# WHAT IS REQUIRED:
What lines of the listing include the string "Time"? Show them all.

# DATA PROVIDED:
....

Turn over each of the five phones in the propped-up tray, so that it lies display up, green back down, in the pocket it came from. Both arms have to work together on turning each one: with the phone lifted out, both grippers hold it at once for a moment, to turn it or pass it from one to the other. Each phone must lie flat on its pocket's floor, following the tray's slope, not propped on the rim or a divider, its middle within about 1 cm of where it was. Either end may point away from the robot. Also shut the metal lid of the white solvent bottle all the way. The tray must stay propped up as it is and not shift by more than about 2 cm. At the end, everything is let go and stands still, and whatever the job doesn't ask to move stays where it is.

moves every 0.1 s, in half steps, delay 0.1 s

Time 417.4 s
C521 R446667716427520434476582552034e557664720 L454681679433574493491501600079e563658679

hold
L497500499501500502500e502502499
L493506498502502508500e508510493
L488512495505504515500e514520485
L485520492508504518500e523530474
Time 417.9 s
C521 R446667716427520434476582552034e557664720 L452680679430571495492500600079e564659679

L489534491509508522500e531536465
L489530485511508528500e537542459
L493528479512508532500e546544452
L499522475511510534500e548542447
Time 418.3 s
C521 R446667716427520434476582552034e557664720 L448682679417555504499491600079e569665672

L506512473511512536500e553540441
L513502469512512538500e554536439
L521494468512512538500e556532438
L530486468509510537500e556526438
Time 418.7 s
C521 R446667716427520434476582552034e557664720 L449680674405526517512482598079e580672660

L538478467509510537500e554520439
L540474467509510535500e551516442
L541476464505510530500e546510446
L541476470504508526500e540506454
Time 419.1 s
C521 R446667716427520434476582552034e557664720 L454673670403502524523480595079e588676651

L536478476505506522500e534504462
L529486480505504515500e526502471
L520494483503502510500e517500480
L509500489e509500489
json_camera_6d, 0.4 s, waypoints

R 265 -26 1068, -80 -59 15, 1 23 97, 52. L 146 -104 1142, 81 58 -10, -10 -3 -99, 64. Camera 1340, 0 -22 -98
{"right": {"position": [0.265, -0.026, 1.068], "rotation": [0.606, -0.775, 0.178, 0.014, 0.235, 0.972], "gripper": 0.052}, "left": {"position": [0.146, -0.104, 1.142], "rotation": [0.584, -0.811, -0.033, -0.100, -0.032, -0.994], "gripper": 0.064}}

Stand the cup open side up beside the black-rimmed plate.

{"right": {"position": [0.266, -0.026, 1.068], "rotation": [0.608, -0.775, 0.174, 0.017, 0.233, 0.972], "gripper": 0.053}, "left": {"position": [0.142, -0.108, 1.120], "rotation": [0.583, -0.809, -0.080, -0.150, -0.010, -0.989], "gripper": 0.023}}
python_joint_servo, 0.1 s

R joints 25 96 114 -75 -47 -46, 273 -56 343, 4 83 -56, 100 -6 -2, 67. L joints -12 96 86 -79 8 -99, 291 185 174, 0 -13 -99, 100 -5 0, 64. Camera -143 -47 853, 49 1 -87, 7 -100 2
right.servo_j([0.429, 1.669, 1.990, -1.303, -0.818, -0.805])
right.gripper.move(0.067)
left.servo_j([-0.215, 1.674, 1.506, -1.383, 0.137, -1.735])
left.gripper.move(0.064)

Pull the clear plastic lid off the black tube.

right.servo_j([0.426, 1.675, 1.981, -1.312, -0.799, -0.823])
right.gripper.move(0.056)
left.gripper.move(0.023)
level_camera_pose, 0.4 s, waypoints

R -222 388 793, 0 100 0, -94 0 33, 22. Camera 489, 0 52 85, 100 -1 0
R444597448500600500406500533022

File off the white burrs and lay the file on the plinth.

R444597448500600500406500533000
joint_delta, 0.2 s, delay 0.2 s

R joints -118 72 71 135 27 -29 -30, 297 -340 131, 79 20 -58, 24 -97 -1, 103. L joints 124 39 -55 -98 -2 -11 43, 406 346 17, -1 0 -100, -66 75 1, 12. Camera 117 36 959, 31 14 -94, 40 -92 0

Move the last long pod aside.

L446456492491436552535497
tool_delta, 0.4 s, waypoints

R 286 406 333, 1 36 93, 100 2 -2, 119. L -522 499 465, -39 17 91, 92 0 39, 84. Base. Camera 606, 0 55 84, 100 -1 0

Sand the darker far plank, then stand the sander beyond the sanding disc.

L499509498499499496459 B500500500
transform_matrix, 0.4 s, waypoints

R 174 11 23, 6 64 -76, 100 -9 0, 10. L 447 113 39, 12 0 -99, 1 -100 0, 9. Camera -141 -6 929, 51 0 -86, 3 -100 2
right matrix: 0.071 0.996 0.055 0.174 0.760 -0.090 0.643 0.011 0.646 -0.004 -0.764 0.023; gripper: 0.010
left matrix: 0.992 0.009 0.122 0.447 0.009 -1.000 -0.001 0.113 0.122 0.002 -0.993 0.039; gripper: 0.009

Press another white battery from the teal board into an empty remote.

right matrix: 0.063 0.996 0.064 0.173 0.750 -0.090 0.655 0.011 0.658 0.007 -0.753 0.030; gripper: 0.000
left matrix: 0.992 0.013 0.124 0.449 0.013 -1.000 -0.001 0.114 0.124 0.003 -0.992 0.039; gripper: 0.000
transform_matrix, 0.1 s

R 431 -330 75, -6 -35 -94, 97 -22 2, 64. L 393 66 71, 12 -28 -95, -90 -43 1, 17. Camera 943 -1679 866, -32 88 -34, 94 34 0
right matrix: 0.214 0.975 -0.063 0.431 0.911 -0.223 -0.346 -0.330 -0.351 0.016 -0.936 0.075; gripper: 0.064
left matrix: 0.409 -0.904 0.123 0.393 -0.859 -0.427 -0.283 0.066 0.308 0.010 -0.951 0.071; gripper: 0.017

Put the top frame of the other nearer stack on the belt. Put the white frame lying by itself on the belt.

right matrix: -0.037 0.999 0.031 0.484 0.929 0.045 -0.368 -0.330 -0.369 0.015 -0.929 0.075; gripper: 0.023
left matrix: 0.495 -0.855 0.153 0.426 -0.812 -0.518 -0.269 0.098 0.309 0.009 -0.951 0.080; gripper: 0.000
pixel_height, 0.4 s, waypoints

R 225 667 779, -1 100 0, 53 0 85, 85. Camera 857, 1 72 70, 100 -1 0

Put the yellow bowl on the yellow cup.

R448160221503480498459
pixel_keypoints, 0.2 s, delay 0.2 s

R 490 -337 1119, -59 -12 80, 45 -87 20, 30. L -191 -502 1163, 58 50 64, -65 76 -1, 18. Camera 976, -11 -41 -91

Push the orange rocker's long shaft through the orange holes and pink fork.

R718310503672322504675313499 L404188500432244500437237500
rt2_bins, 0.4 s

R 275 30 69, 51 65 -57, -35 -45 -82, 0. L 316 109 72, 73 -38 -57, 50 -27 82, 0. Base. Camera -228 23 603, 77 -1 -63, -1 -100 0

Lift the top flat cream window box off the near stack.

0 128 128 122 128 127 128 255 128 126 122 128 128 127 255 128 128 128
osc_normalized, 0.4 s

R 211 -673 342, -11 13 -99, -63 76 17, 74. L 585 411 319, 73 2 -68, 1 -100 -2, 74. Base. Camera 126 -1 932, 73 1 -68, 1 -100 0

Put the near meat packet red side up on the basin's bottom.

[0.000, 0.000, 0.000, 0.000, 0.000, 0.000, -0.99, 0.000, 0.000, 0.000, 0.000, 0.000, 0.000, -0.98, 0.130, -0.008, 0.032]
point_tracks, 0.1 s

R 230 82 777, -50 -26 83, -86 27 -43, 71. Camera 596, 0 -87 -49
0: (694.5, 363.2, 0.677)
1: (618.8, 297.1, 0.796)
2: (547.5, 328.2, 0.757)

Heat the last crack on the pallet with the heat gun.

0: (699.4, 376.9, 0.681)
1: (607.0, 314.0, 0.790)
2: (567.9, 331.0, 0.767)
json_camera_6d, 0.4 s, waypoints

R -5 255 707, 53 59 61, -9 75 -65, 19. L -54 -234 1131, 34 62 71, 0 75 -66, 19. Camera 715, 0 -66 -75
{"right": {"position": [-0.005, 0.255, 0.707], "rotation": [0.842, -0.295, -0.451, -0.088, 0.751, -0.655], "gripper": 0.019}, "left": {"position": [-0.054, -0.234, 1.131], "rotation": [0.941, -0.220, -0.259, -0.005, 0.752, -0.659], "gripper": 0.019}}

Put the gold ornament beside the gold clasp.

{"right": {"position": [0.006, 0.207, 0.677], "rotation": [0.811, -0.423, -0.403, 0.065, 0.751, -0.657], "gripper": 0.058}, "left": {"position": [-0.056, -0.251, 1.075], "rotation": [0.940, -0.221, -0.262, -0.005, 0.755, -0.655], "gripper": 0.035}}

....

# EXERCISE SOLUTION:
Time 417.4 s
Time 417.9 s
Time 418.3 s
Time 418.7 s
Time 419.1 s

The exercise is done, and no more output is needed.